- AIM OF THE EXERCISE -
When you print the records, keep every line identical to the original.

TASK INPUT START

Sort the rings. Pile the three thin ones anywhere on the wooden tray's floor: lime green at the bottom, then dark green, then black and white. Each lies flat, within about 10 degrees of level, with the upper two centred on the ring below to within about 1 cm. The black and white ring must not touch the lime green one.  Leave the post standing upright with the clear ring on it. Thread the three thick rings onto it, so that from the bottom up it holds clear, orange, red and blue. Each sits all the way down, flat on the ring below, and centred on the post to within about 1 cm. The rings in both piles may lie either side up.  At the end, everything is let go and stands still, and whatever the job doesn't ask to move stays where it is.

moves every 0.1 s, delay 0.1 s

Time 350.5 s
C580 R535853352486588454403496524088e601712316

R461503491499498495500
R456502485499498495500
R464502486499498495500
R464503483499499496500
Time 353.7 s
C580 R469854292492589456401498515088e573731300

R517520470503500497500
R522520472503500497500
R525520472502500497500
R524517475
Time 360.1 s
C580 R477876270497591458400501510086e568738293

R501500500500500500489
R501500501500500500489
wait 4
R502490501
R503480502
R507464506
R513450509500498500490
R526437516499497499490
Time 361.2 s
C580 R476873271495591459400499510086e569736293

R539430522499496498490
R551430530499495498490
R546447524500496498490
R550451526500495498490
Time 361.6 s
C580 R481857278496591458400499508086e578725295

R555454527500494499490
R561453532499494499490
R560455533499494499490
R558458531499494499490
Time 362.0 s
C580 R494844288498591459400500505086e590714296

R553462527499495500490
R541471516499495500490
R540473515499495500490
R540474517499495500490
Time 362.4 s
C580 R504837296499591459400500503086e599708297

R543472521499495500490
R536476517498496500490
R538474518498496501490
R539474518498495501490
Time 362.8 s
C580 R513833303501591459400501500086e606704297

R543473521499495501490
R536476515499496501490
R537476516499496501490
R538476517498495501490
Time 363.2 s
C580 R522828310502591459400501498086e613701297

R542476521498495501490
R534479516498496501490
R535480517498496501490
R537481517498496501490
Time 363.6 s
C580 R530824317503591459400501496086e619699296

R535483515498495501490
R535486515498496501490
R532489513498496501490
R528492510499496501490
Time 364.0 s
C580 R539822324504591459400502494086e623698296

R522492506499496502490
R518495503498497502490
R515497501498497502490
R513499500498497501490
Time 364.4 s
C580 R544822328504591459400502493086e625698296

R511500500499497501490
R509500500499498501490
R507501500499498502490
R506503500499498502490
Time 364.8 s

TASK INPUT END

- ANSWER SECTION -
Sort the rings. Pile the three thin ones anywhere on the wooden tray's floor: lime green at the bottom, then dark green, then black and white. Each lies flat, within about 10 degrees of level, with the upper two centred on the ring below to within about 1 cm. The black and white ring must not touch the lime green one.  Leave the post standing upright with the clear ring on it. Thread the three thick rings onto it, so that from the bottom up it holds clear, orange, red and blue. Each sits all the way down, flat on the ring below, and centred on the post to within about 1 cm. The rings in both piles may lie either side up.  At the end, everything is let go and stands still, and whatever the job doesn't ask to move stays where it is.

moves every 0.1 s, delay 0.1 s

Time 350.5 s
C580 R535853352486588454403496524088e601712316

R461503491499498495500
R456502485499498495500
R464502486499498495500
R464503483499499496500
Time 353.7 s
C580 R469854292492589456401498515088e573731300

R517520470503500497500
R522520472503500497500
R525520472502500497500
R524517475
Time 360.1 s
C580 R477876270497591458400501510086e568738293

R501500500500500500489
R501500501500500500489
wait 4
R502490501
R503480502
R507464506
R513450509500498500490
R526437516499497499490
Time 361.2 s
C580 R476873271495591459400499510086e569736293

R539430522499496498490
R551430530499495498490
R546447524500496498490
R550451526500495498490
Time 361.6 s
C580 R481857278496591458400499508086e578725295

R555454527500494499490
R561453532499494499490
R560455533499494499490
R558458531499494499490
Time 362.0 s
C580 R494844288498591459400500505086e590714296

R553462527499495500490
R541471516499495500490
R540473515499495500490
R540474517499495500490
Time 362.4 s
C580 R504837296499591459400500503086e599708297

R543472521499495500490
R536476517498496500490
R538474518498496501490
R539474518498495501490
Time 362.8 s
C580 R513833303501591459400501500086e606704297

R543473521499495501490
R536476515499496501490
R537476516499496501490
R538476517498495501490
Time 363.2 s
C580 R522828310502591459400501498086e613701297

R542476521498495501490
R534479516498496501490
R535480517498496501490
R537481517498496501490
Time 363.6 s
C580 R530824317503591459400501496086e619699296

R535483515498495501490
R535486515498496501490
R532489513498496501490
R528492510499496501490
Time 364.0 s
C580 R539822324504591459400502494086e623698296

R522492506499496502490
R518495503498497502490
R515497501498497502490
R513499500498497501490
Time 364.4 s
C580 R544822328504591459400502493086e625698296

R511500500499497501490
R509500500499498501490
R507501500499498502490
R506503500499498502490
Time 364.8 s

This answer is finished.